In the original form some 9/10 df outputs are missing, now any of the 3
short running processes seems to be missing only "rarely". Of course
when looking carefully you see that it's unreliable, probably racy as
you write. And I thought the big promise of systemd was no more racy
scripts. Never interpreted it like that that **I** should not write
scripts and give them to systemd :)

But seriously, given the fact that we have several shell scripts running
as services, do you have any recommendation how we can log their output
reliably? Always piping the whole script to some filter that does not
buffer???

Occasionally I have said "the log is lying" because something just
didn't make sense, but I have never seen it so systematically that
entries are missing. But after having learned that output from the end
of the lifetime of a process might be missing, from now on I will always
have a bad feeling when investigating logs. I guess it's not limited to
short-lived processes. Isn't the difference just that for a short-lived
one all output can be missing. Or does the race disappear once one line
from a process has been successfully logged already?

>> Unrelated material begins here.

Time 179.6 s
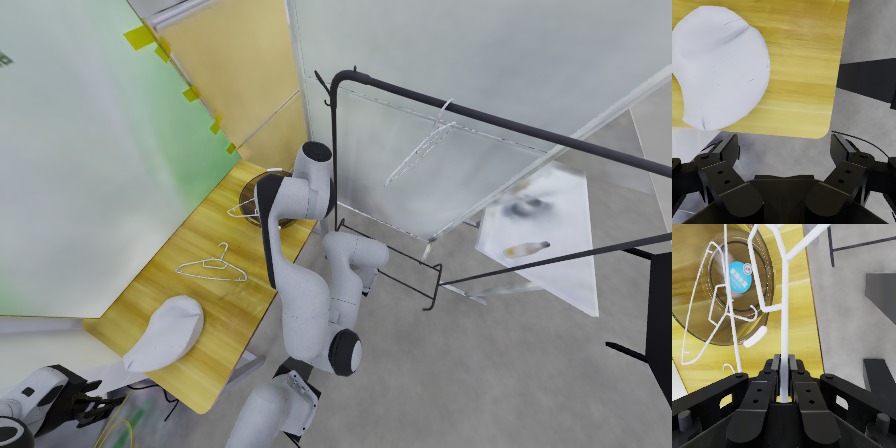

Reading https://github.com/systemd/systemd/issues/2913 once again: So
the whole problem (race) is only about the metadata? The messages are
not lost, just not attributed. So

$ journalctl --user -u <unit>

ends up producing non-trustworthy output. But reading the whole log
or running

$ journalctl --user --grep /dev/nvme0n1p4

(in this example) works just fine.

Well, I guess I can live with that. One just needs to understand the
limitations.

Is there a simple way to search just for those messages could not be
attributed? That might help if there is no good --grep to search for and
one takes the risk of running the unsafe -u variant.

Should the documentation mention that -u can be unreliable?

Regards,

Uwe

Uwe Geuder
Neuro Event Labs Oy
Tampere, Finland
uwe.gxuder at neuroeventlabs.com (bot check: fix 1 obvious typo)